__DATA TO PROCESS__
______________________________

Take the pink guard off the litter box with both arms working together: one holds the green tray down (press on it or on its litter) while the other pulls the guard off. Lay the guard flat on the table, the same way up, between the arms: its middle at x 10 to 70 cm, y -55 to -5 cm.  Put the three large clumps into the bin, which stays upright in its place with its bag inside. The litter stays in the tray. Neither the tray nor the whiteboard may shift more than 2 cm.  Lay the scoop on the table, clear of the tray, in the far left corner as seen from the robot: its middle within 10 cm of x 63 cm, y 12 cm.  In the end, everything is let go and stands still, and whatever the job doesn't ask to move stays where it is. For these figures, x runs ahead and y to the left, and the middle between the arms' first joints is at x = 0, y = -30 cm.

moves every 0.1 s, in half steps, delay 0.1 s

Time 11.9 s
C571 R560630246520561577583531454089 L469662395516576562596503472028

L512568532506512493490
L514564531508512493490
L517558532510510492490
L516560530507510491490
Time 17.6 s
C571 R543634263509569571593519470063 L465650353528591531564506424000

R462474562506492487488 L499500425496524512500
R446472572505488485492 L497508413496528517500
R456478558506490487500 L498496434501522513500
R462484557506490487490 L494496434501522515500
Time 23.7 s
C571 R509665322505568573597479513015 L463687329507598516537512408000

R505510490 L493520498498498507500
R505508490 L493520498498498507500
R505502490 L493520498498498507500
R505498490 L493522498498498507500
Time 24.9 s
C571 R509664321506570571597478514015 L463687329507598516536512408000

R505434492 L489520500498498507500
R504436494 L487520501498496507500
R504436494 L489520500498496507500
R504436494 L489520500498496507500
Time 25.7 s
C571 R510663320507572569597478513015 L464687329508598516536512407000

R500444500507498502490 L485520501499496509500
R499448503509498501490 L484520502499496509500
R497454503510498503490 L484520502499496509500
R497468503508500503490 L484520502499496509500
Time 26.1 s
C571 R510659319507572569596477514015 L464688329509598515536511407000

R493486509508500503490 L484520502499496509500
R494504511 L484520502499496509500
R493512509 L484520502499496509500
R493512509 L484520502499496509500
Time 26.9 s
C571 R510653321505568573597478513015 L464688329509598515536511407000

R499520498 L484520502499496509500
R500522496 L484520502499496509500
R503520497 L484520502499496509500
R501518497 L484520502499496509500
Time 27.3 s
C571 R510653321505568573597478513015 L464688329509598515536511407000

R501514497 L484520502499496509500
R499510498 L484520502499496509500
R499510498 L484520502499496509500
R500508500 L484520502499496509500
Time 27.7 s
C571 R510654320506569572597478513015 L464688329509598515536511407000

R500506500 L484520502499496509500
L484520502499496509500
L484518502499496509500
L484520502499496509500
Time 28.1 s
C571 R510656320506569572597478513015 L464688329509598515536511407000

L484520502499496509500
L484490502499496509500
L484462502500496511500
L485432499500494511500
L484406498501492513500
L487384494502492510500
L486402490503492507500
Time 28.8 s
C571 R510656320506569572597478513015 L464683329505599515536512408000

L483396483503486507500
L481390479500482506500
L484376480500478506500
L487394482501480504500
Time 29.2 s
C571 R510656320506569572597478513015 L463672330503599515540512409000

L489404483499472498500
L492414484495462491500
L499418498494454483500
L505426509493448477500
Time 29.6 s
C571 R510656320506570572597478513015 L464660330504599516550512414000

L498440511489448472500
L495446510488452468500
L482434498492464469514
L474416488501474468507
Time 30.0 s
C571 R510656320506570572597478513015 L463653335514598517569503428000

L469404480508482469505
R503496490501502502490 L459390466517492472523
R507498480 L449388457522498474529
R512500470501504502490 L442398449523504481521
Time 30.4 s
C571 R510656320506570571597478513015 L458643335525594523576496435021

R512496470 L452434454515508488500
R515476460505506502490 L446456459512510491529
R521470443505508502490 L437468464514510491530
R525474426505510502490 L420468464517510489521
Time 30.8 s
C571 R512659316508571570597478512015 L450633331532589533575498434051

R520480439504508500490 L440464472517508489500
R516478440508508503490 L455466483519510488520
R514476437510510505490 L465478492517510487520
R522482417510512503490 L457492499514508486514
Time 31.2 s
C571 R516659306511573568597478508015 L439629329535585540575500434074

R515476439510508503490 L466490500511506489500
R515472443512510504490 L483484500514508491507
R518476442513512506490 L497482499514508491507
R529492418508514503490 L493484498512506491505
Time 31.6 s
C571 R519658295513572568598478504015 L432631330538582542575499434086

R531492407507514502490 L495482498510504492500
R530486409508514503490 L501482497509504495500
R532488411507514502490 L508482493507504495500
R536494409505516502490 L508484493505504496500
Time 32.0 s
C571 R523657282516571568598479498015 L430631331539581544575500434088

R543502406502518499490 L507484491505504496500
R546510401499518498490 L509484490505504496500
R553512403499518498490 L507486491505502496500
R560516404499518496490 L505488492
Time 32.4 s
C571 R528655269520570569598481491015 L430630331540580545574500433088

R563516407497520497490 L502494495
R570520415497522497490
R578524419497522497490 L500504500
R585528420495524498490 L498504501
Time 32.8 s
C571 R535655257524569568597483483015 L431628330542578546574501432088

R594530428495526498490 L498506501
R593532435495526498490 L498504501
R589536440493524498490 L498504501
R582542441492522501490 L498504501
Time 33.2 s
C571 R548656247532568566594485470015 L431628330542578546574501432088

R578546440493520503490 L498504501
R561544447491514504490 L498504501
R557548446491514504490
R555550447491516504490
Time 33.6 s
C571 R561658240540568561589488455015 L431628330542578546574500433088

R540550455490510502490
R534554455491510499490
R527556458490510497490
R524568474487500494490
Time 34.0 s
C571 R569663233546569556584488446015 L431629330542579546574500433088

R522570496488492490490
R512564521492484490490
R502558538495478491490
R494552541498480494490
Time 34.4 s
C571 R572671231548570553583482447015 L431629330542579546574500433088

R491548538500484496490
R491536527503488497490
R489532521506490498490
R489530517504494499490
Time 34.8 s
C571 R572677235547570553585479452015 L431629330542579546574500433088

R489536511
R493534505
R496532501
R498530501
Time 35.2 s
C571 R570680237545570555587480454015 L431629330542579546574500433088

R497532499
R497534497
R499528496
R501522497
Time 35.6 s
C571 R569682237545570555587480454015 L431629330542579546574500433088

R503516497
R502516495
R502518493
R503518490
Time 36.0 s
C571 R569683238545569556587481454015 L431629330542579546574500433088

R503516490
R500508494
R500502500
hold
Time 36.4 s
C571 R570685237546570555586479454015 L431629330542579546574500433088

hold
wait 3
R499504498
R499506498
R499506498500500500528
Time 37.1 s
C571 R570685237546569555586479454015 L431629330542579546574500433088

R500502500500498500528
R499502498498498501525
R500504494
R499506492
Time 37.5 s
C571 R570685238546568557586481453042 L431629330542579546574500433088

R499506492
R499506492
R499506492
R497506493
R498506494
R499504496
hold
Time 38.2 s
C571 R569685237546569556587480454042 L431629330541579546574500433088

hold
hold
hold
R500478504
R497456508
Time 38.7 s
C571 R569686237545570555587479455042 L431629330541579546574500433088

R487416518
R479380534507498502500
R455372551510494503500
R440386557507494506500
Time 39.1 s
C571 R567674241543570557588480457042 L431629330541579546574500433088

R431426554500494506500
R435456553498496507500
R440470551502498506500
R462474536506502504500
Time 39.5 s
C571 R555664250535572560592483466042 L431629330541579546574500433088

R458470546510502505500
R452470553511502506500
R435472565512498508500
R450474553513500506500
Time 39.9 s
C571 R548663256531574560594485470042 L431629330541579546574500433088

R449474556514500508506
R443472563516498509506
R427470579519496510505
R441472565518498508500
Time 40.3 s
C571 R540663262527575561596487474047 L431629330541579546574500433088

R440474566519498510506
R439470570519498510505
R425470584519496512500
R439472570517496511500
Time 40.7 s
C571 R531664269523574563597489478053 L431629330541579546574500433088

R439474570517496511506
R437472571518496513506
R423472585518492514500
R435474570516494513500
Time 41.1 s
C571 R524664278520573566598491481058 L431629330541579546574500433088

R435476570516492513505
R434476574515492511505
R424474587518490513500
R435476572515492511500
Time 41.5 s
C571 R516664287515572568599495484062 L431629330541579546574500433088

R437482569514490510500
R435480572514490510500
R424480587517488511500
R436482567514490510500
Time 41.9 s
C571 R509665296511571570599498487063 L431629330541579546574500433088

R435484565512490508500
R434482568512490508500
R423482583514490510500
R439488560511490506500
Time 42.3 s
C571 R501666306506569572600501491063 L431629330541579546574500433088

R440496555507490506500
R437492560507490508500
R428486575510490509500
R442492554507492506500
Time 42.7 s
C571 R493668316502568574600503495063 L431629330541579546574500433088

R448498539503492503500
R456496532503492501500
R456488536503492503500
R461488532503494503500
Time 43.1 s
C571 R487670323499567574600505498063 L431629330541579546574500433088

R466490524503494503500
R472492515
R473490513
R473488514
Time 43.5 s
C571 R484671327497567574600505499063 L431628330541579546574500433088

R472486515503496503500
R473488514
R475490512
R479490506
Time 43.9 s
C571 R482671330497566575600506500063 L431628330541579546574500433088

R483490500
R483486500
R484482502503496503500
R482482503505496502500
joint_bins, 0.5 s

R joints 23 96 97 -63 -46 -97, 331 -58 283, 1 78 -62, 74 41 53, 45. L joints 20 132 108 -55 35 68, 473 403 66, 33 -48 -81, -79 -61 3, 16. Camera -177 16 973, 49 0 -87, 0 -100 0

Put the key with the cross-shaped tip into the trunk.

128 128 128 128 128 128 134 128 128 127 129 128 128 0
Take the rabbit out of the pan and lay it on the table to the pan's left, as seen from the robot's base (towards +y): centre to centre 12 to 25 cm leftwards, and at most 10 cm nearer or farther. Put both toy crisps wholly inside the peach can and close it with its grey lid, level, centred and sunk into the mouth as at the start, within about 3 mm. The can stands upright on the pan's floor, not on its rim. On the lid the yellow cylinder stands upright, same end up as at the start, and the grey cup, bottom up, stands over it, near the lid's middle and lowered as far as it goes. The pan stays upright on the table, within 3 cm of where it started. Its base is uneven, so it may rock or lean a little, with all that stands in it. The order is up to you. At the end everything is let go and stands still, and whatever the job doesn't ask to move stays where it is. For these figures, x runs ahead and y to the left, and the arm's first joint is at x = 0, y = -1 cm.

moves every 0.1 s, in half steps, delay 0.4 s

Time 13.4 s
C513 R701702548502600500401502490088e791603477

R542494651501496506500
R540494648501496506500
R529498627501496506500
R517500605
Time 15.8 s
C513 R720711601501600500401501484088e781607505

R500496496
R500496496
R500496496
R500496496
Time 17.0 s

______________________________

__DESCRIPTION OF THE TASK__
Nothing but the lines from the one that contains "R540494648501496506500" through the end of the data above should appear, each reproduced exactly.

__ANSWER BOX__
R540494648501496506500
R529498627501496506500
R517500605
Time 15.8 s
C513 R720711601501600500401501484088e781607505

R500496496
R500496496
R500496496
R500496496
Time 17.0 s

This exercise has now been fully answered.